Fixing the flake on CI

Fixing the flake

A journey into what javascript means for integration tests.

The TodoMVC integration suite is a unique beast, it has several interesting demands that make it unlike any test suite that I have ever worked on before. The suite must be adaptive in the selectors that it uses based on what version of the spec the app was written against 90619f5, and it must be able to handle slight variations per implementation 1eeb055.

Our suite like most tests suites in the real world was been plagued by flakey and simply failing tests on CI for a long time.
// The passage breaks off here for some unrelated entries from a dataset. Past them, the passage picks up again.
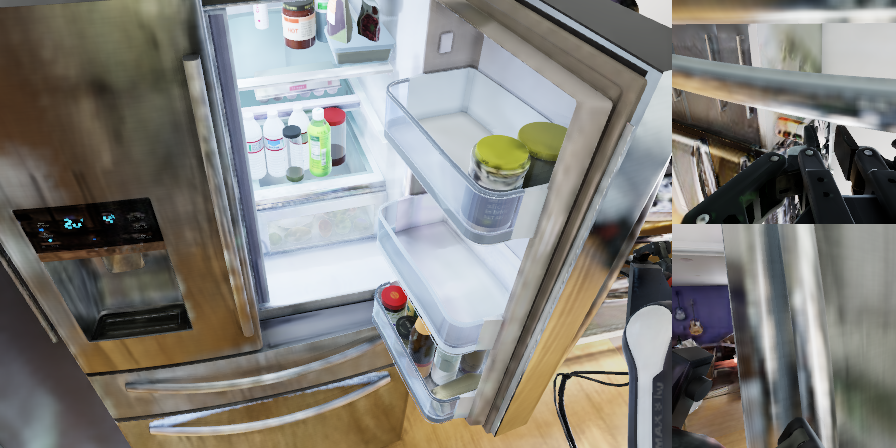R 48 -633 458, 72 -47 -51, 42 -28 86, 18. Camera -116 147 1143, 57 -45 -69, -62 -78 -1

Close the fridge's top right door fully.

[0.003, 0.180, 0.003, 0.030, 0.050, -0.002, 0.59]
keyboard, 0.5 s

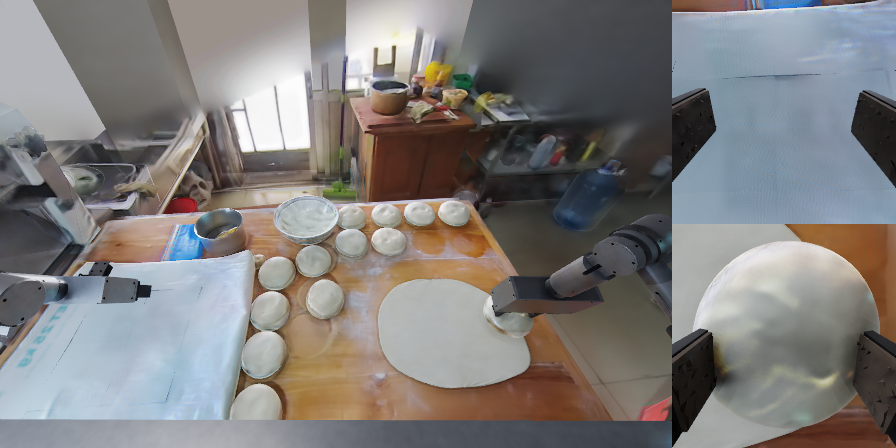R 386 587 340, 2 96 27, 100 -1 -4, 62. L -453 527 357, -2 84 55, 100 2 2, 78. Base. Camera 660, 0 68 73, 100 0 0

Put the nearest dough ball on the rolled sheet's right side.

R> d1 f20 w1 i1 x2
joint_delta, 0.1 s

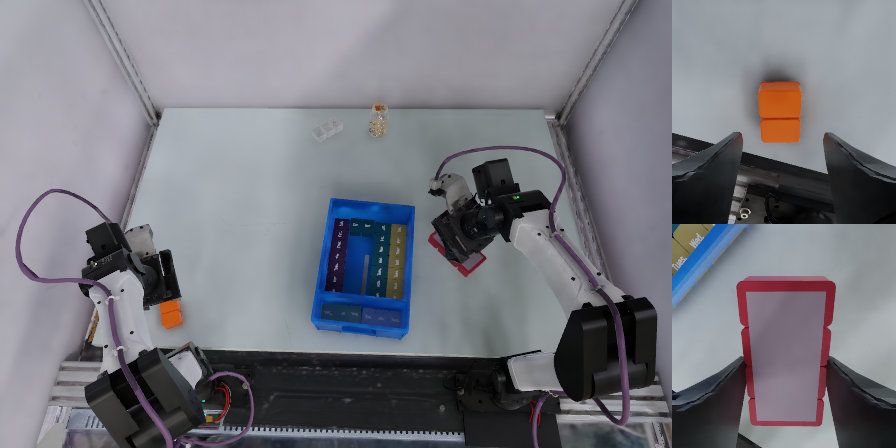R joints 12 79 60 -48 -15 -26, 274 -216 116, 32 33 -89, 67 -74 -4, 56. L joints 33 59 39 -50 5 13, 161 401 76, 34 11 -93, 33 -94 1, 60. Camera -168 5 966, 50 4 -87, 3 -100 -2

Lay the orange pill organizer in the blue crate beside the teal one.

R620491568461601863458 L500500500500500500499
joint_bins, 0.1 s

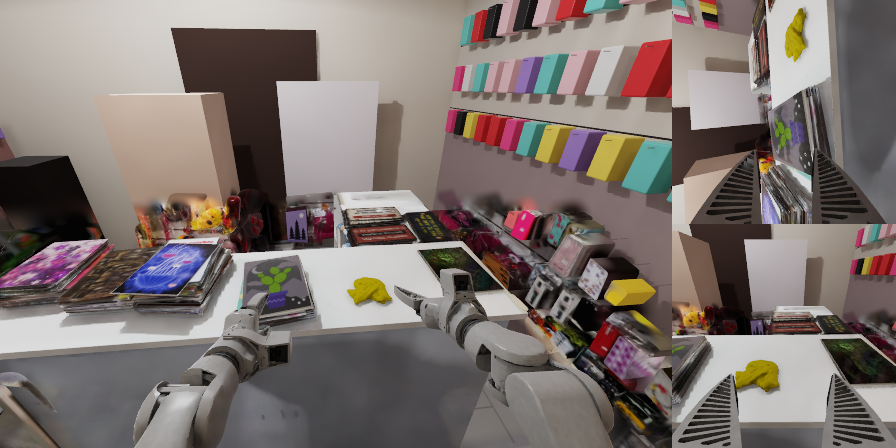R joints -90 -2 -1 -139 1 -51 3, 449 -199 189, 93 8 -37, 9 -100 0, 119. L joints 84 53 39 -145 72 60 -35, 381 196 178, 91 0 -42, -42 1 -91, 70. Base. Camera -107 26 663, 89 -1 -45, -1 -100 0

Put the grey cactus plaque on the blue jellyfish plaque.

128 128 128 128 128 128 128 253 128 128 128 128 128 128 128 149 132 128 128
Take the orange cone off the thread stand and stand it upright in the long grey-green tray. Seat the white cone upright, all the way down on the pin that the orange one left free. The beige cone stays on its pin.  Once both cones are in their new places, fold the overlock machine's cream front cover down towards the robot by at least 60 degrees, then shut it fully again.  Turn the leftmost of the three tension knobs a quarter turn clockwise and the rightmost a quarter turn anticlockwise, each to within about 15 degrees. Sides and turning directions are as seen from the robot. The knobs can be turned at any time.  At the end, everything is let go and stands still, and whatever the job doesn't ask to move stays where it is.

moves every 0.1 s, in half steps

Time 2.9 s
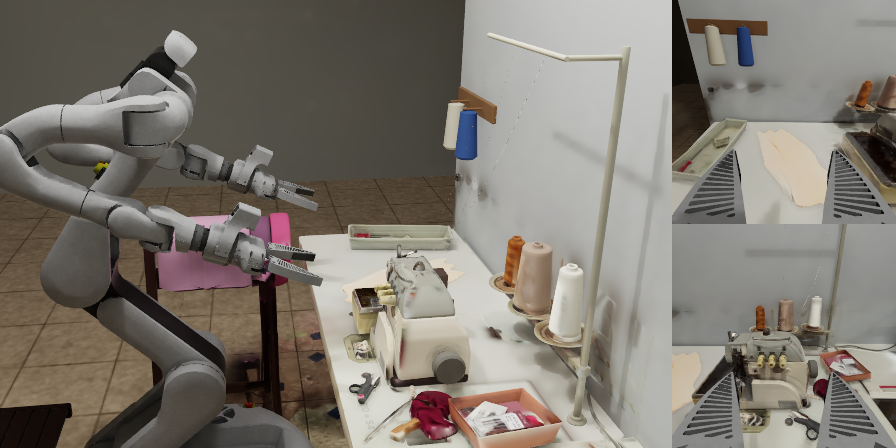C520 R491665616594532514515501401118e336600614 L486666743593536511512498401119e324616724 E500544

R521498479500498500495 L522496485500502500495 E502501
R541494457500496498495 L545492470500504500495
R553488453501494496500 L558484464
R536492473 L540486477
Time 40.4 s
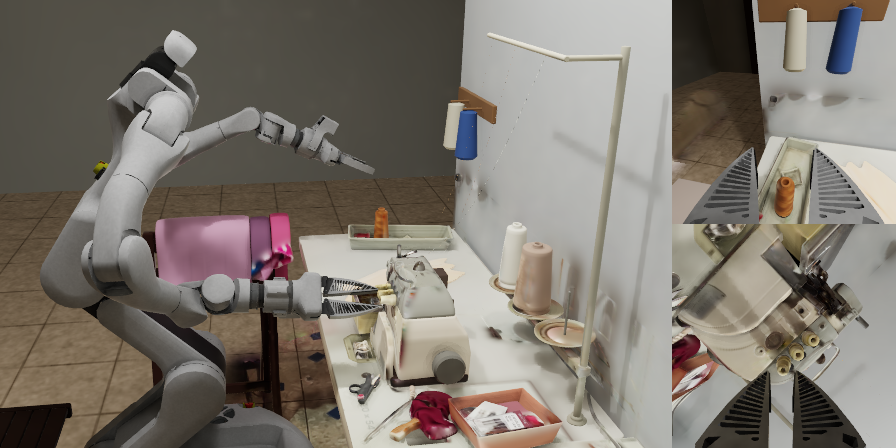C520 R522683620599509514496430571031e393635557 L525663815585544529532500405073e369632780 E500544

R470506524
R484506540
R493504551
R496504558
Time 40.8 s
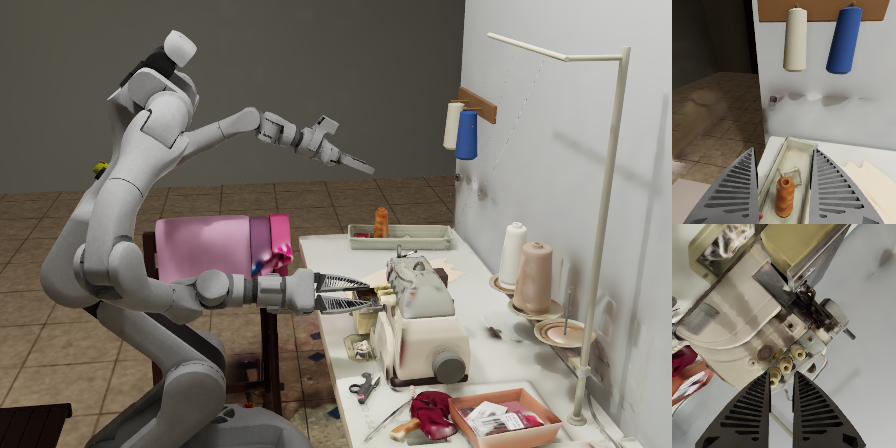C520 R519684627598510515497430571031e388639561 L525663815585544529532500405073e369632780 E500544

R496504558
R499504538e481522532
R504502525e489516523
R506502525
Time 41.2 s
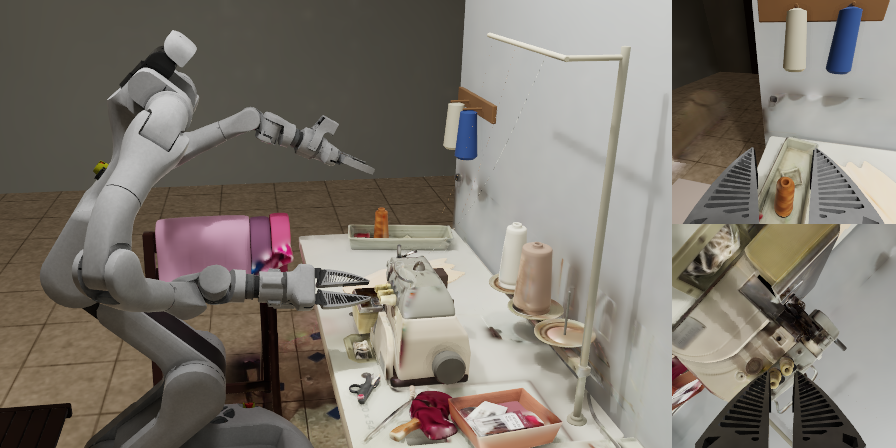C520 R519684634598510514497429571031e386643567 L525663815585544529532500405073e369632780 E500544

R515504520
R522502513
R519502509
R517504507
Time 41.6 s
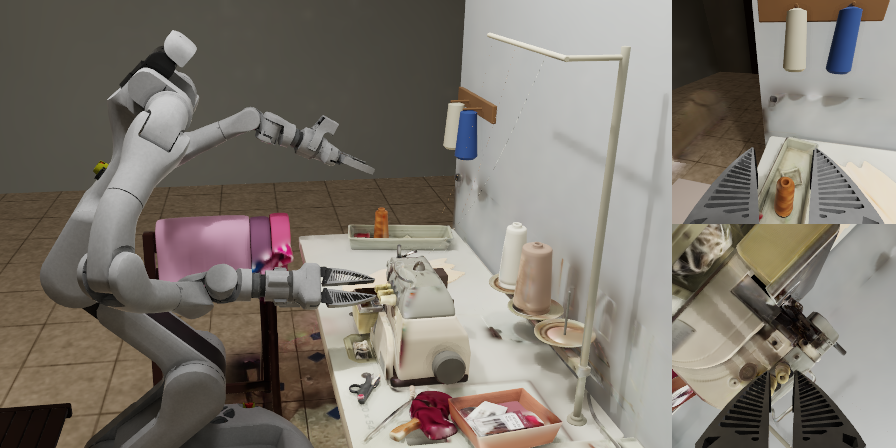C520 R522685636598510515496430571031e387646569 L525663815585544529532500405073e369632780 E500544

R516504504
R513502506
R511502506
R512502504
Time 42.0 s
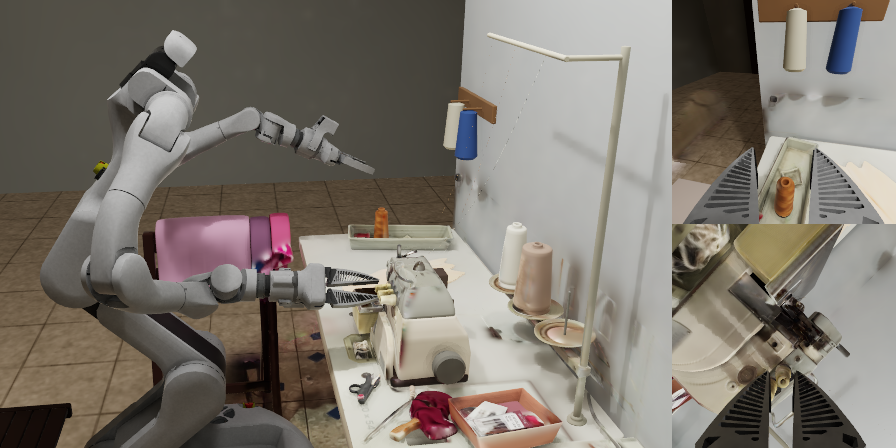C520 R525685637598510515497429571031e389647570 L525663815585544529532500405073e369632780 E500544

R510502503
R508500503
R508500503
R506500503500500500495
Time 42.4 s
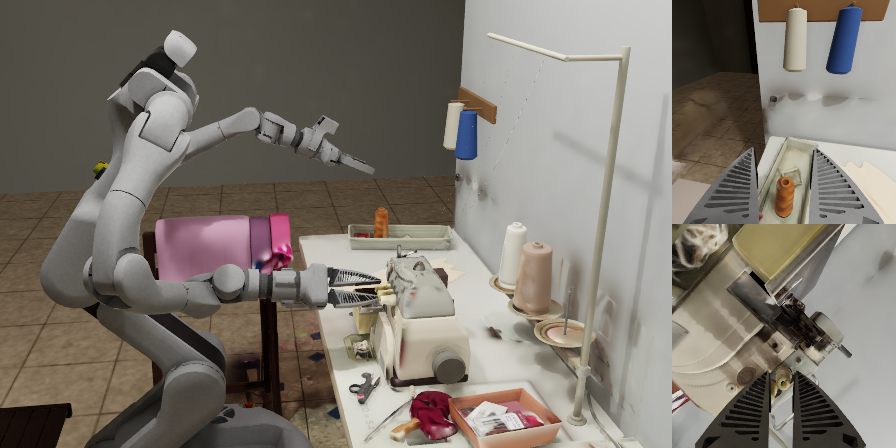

Now that we are running the tests on every PR 75f6a68 on travis 980cf54 this flakiness has only become more obvious and bothersome.

I wanted to use the TodoMVC test suite as an example of how someone could write explicit tests without succumbing to the dreaded:

//without this tests randomly fail?
driver.sleep(2000);

The first step in fixing the flake was to identify, classify, and hypothesis these seemingly random failures in our suite.

First lets look at how these failures manifested themselves in the test runs.

The story of the stale element

What does stale element even mean?

Well plenty of people are curious based on the 300+ questions on stackoverflow

Selenium provides a handy page explaining what this means and how to avoid it.

http://docs.seleniumhq.org/exceptions/stale_element_reference.jsp

A stale element reference exception is thrown in one of two cases, the first being more common than the second:
The element has been deleted entirely.
The element is no longer attached to the DOM.

Before we go into a solution, we should explore how this can happen, and why it happens with modern javascript applications.

Imagine a case where you have a list of elements and your fancy new framework does an inline replacement of elements instead of mutating the existing element, therefore as far as selenium knows the element has been deleted or is detached (depending on the object pooling / implementation details of the framework)

Well dang that stinks because this is going to happen with pretty much every single new framework out there.

to list a few...
Angular angular/protractor#543
React http://stackoverflow.com/questions/30862414/working-around-staleelementreference-in-selenium-webdriver-when-testing-a-react
Backbone http://stackoverflow.com/questions/28856332/dealing-with-stale-elements-when-using-webdriver-with-backbone-js

So what is the solution to the stale element issue? Well instead of hanging onto DOM nodes that we get from selenium we should look them up each time and interact with them. What does this even look like?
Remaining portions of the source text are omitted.